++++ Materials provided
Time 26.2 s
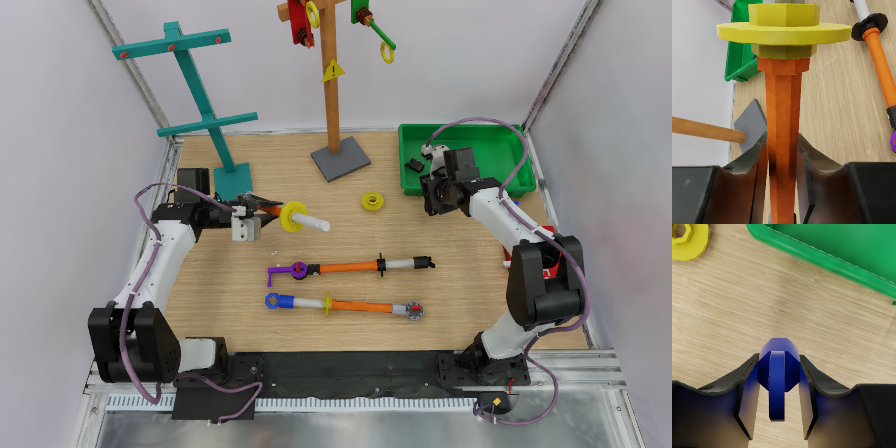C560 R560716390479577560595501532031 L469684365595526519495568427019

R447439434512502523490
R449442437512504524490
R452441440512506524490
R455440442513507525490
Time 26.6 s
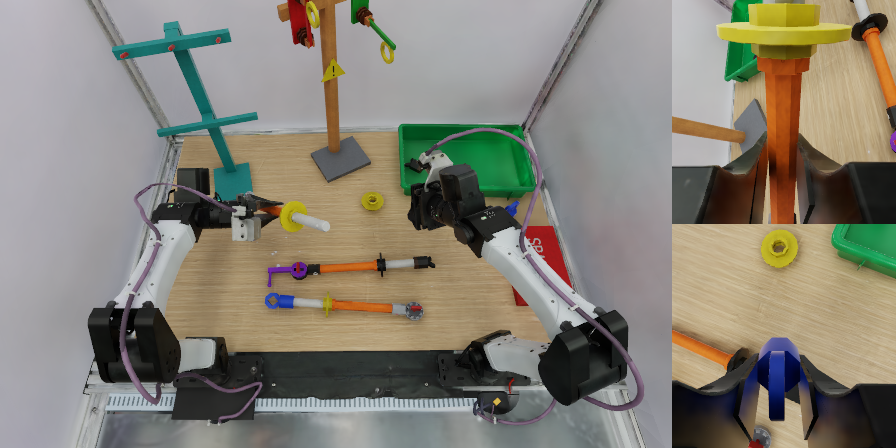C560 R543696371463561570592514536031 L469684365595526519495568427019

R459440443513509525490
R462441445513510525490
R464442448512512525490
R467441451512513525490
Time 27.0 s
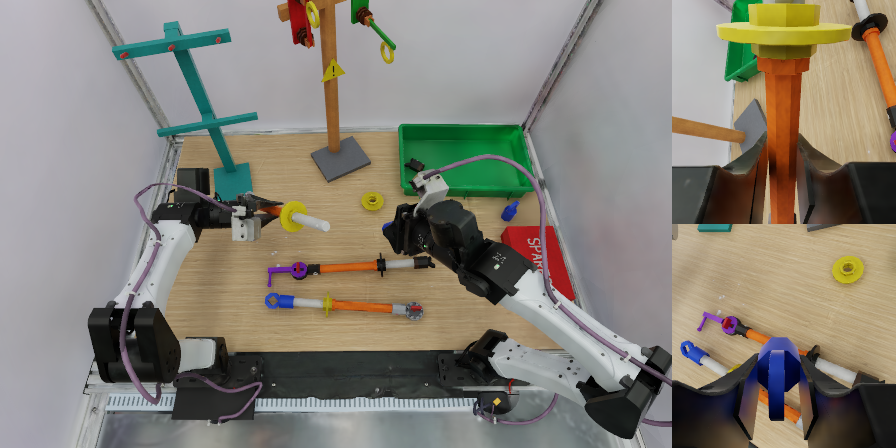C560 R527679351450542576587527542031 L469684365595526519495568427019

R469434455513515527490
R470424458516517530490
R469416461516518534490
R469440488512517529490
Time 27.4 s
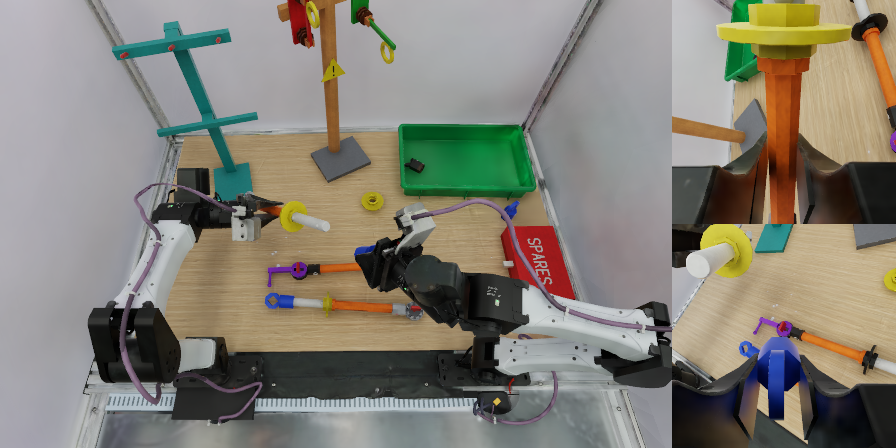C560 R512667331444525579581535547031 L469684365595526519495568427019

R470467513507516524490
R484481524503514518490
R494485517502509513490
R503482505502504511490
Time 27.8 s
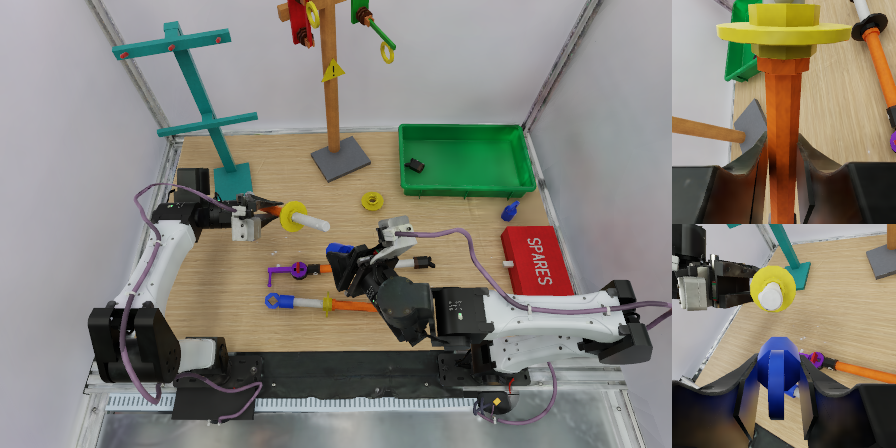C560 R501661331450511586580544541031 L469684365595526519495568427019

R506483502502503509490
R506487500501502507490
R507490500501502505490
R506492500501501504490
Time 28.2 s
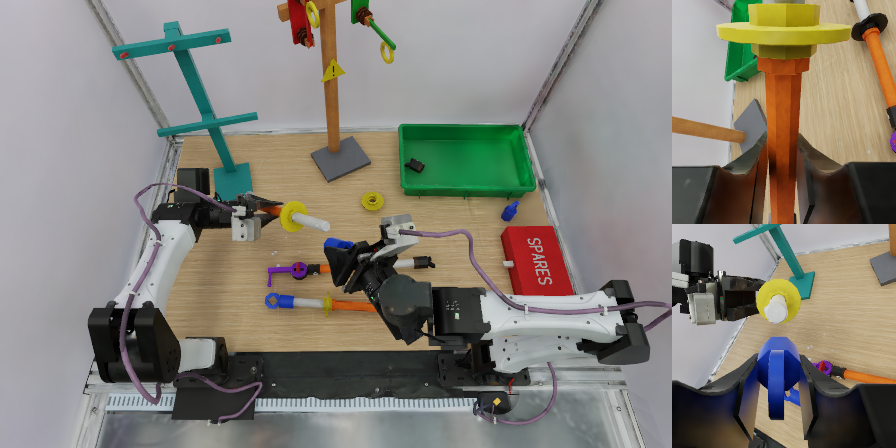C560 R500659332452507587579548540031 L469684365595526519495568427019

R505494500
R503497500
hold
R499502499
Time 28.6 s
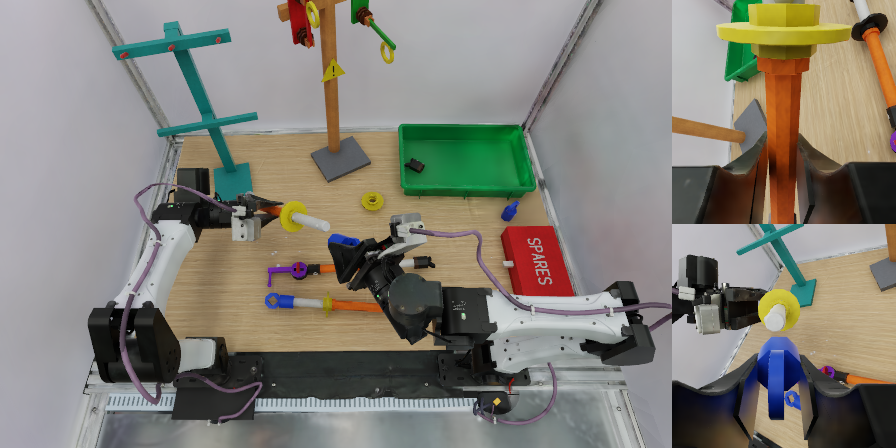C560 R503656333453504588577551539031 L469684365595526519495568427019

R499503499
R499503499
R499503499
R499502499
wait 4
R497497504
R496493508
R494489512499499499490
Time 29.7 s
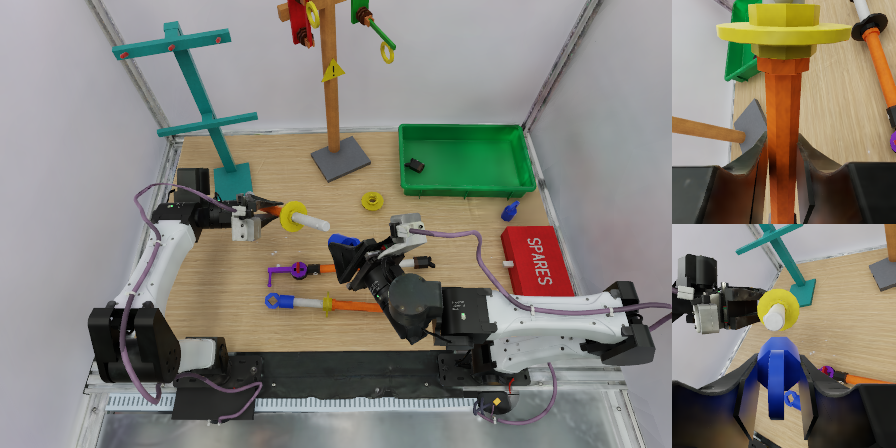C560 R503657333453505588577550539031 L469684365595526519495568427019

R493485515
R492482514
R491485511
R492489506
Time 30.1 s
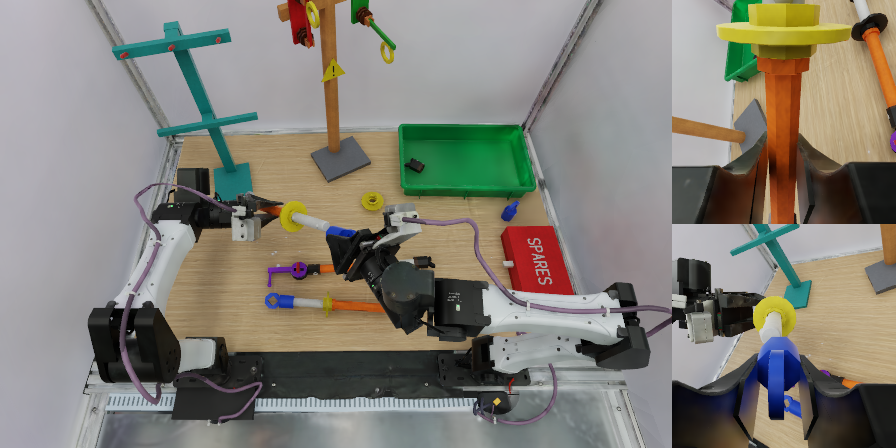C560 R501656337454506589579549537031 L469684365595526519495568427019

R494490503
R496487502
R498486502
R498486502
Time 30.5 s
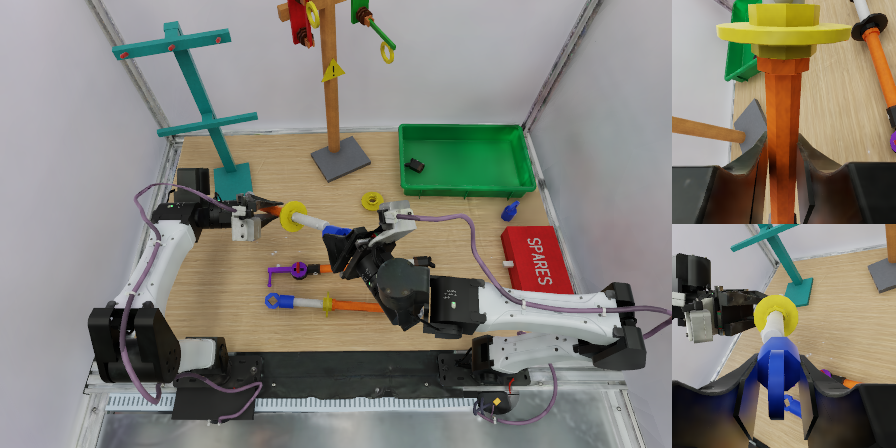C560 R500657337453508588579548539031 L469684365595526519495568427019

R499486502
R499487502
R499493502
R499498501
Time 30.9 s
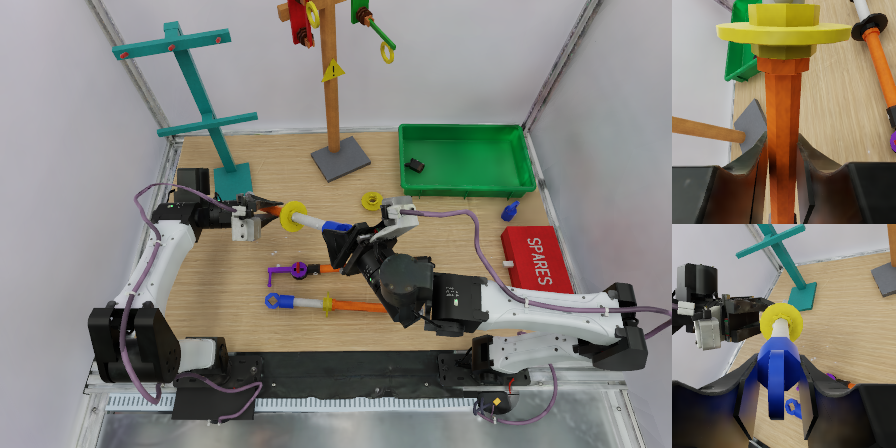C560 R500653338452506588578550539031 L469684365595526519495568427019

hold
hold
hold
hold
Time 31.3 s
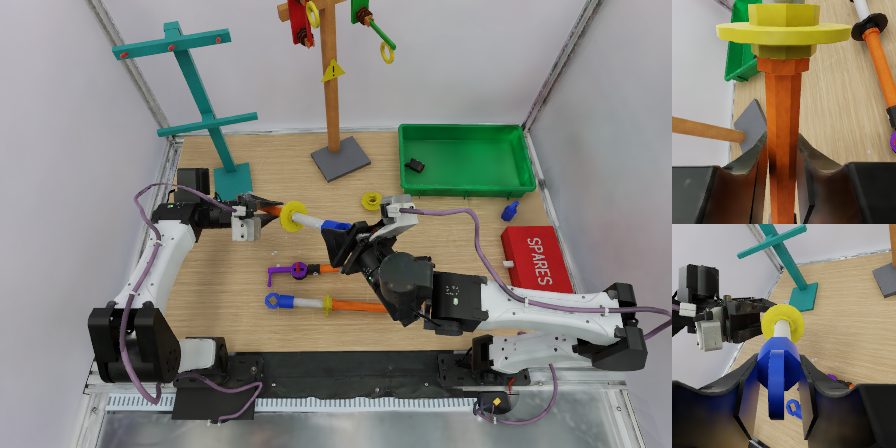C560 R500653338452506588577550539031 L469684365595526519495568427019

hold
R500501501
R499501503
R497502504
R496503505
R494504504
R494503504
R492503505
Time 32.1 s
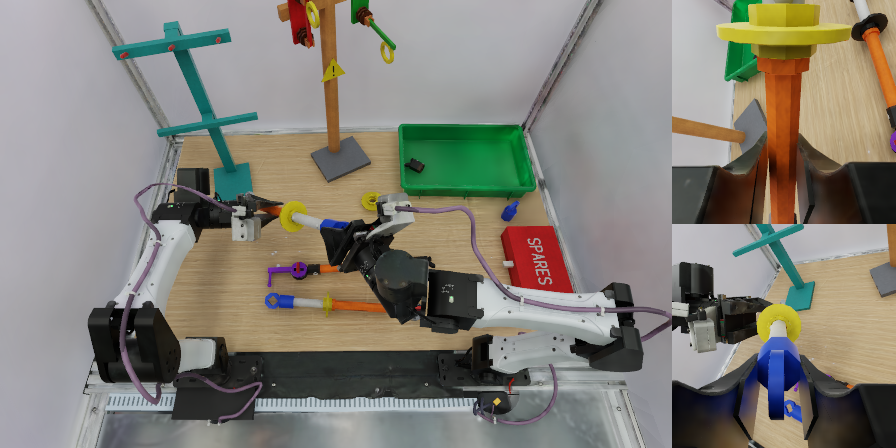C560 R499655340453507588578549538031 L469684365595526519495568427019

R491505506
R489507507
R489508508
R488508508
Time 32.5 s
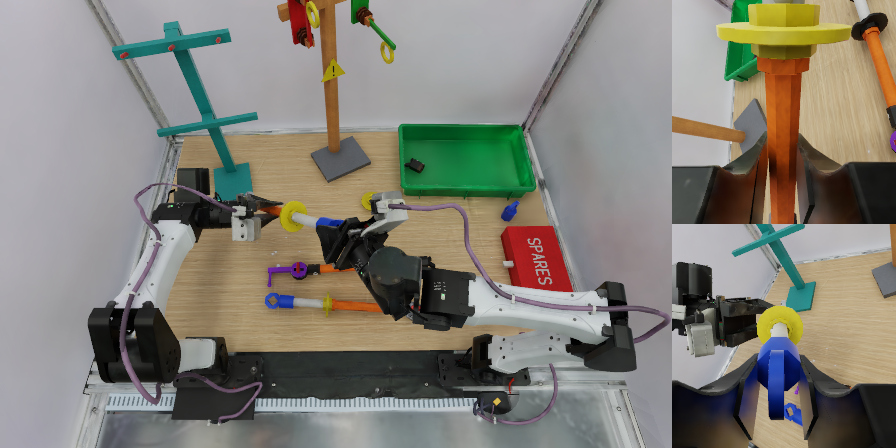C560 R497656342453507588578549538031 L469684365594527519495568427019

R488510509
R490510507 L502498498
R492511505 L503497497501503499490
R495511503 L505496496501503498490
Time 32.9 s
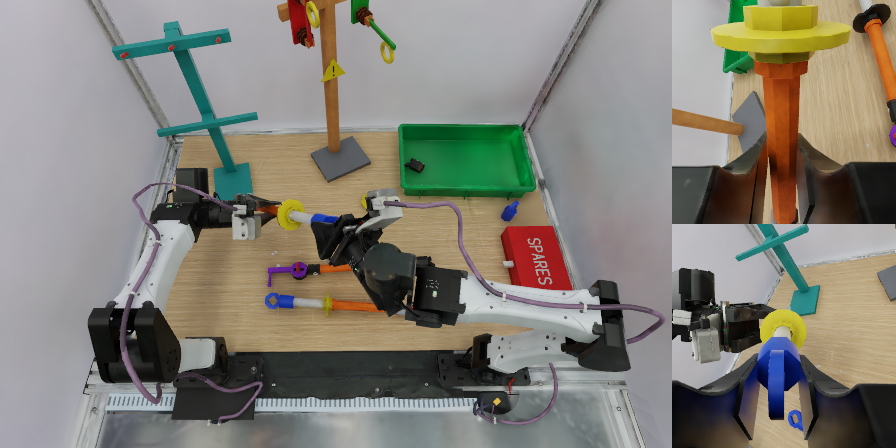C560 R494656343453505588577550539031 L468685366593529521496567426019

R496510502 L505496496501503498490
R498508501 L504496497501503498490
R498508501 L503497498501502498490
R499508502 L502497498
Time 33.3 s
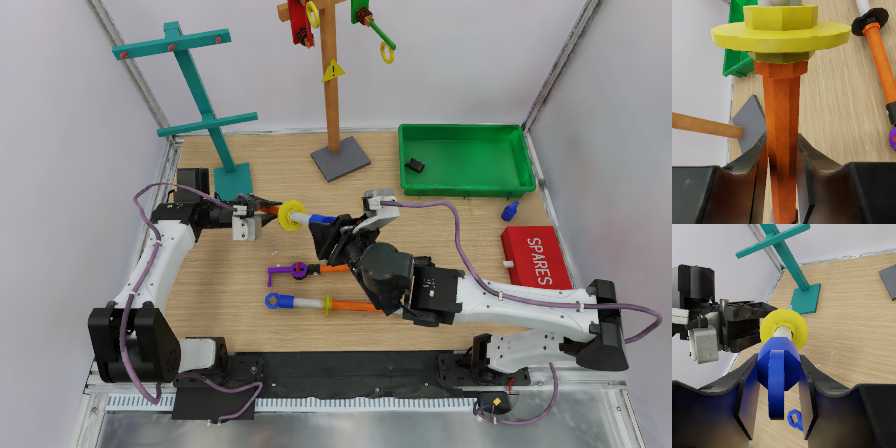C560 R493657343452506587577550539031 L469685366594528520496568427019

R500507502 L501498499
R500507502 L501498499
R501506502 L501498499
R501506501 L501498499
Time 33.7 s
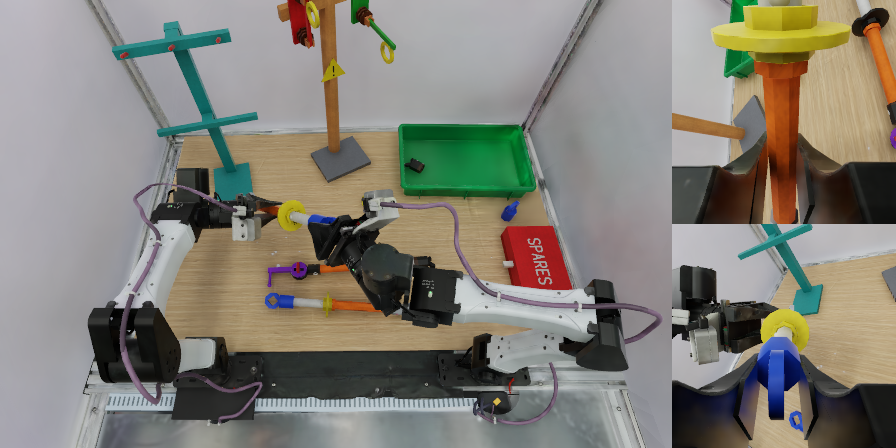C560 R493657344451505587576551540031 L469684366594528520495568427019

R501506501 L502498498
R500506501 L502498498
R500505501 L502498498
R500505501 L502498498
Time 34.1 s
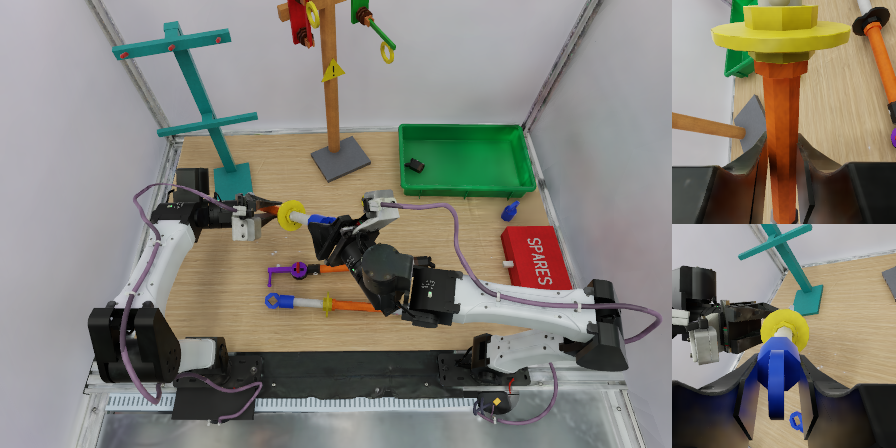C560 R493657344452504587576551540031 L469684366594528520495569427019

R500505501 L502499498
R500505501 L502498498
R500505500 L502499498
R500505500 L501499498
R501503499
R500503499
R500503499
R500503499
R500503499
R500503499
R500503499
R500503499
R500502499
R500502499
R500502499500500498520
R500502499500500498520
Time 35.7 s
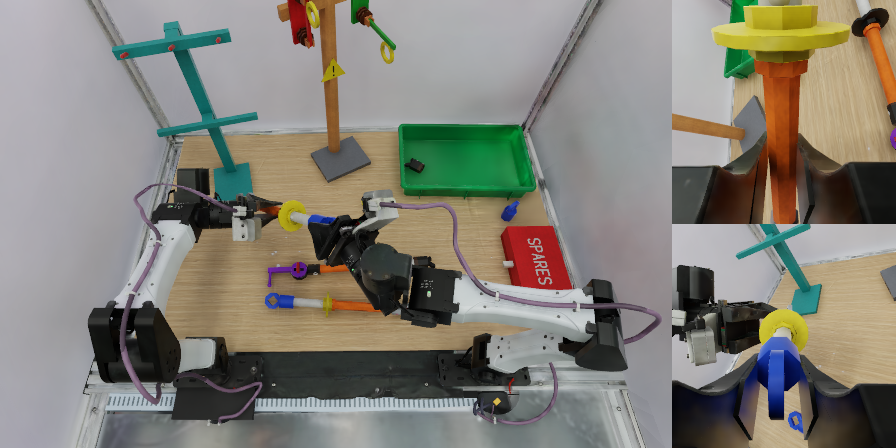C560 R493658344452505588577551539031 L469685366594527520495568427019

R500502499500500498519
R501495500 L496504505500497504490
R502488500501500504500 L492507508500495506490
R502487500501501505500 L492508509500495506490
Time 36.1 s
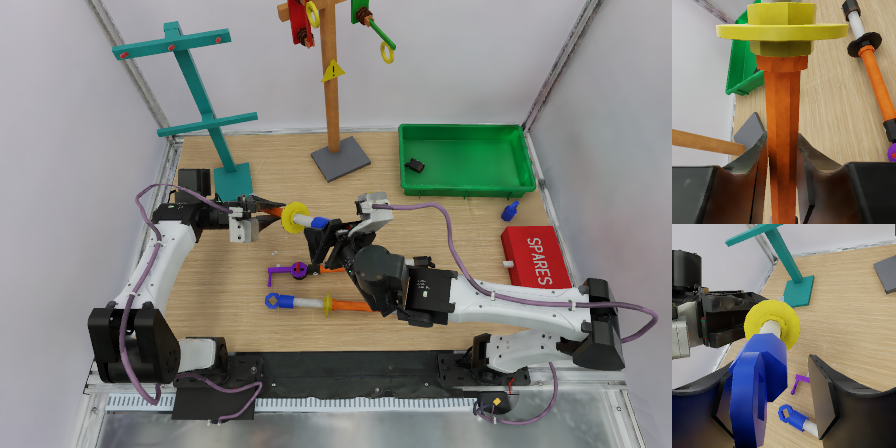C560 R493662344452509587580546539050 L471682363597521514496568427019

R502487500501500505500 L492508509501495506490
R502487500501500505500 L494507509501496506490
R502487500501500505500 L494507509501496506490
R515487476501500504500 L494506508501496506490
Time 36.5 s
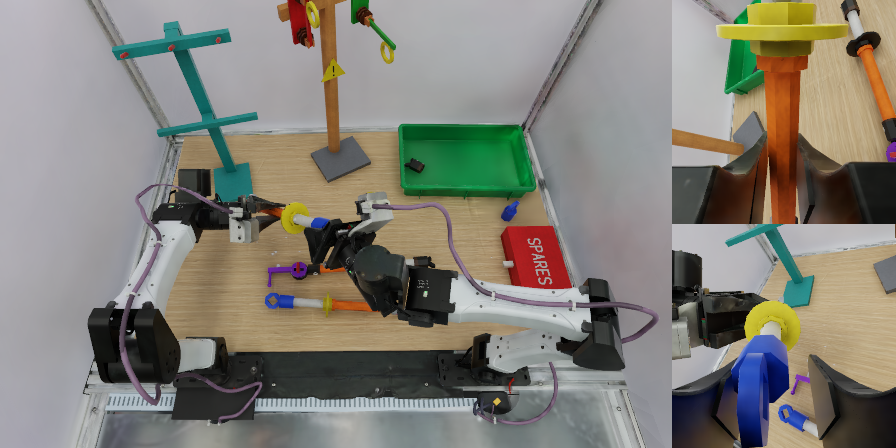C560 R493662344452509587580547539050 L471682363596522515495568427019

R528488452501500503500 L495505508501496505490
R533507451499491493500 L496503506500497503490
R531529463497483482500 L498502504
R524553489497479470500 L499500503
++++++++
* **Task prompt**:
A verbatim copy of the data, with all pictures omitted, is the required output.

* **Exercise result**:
Time 26.2 s
C560 R560716390479577560595501532031 L469684365595526519495568427019

R447439434512502523490
R449442437512504524490
R452441440512506524490
R455440442513507525490
Time 26.6 s
C560 R543696371463561570592514536031 L469684365595526519495568427019

R459440443513509525490
R462441445513510525490
R464442448512512525490
R467441451512513525490
Time 27.0 s
C560 R527679351450542576587527542031 L469684365595526519495568427019

R469434455513515527490
R470424458516517530490
R469416461516518534490
R469440488512517529490
Time 27.4 s
C560 R512667331444525579581535547031 L469684365595526519495568427019

R470467513507516524490
R484481524503514518490
R494485517502509513490
R503482505502504511490
Time 27.8 s
C560 R501661331450511586580544541031 L469684365595526519495568427019

R506483502502503509490
R506487500501502507490
R507490500501502505490
R506492500501501504490
Time 28.2 s
C560 R500659332452507587579548540031 L469684365595526519495568427019

R505494500
R503497500
hold
R499502499
Time 28.6 s
C560 R503656333453504588577551539031 L469684365595526519495568427019

R499503499
R499503499
R499503499
R499502499
wait 4
R497497504
R496493508
R494489512499499499490
Time 29.7 s
C560 R503657333453505588577550539031 L469684365595526519495568427019

R493485515
R492482514
R491485511
R492489506
Time 30.1 s
C560 R501656337454506589579549537031 L469684365595526519495568427019

R494490503
R496487502
R498486502
R498486502
Time 30.5 s
C560 R500657337453508588579548539031 L469684365595526519495568427019

R499486502
R499487502
R499493502
R499498501
Time 30.9 s
C560 R500653338452506588578550539031 L469684365595526519495568427019

hold
hold
hold
hold
Time 31.3 s
C560 R500653338452506588577550539031 L469684365595526519495568427019

hold
R500501501
R499501503
R497502504
R496503505
R494504504
R494503504
R492503505
Time 32.1 s
C560 R499655340453507588578549538031 L469684365595526519495568427019

R491505506
R489507507
R489508508
R488508508
Time 32.5 s
C560 R497656342453507588578549538031 L469684365594527519495568427019

R488510509
R490510507 L502498498
R492511505 L503497497501503499490
R495511503 L505496496501503498490
Time 32.9 s
C560 R494656343453505588577550539031 L468685366593529521496567426019

R496510502 L505496496501503498490
R498508501 L504496497501503498490
R498508501 L503497498501502498490
R499508502 L502497498
Time 33.3 s
C560 R493657343452506587577550539031 L469685366594528520496568427019

R500507502 L501498499
R500507502 L501498499
R501506502 L501498499
R501506501 L501498499
Time 33.7 s
C560 R493657344451505587576551540031 L469684366594528520495568427019

R501506501 L502498498
R500506501 L502498498
R500505501 L502498498
R500505501 L502498498
Time 34.1 s
C560 R493657344452504587576551540031 L469684366594528520495569427019

R500505501 L502499498
R500505501 L502498498
R500505500 L502499498
R500505500 L501499498
R501503499
R500503499
R500503499
R500503499
R500503499
R500503499
R500503499
R500503499
R500502499
R500502499
R500502499500500498520
R500502499500500498520
Time 35.7 s
C560 R493658344452505588577551539031 L469685366594527520495568427019

R500502499500500498519
R501495500 L496504505500497504490
R502488500501500504500 L492507508500495506490
R502487500501501505500 L492508509500495506490
Time 36.1 s
C560 R493662344452509587580546539050 L471682363597521514496568427019

R502487500501500505500 L492508509501495506490
R502487500501500505500 L494507509501496506490
R502487500501500505500 L494507509501496506490
R515487476501500504500 L494506508501496506490
Time 36.5 s
C560 R493662344452509587580547539050 L471682363596522515495568427019

R528488452501500503500 L495505508501496505490
R533507451499491493500 L496503506500497503490
R531529463497483482500 L498502504
R524553489497479470500 L499500503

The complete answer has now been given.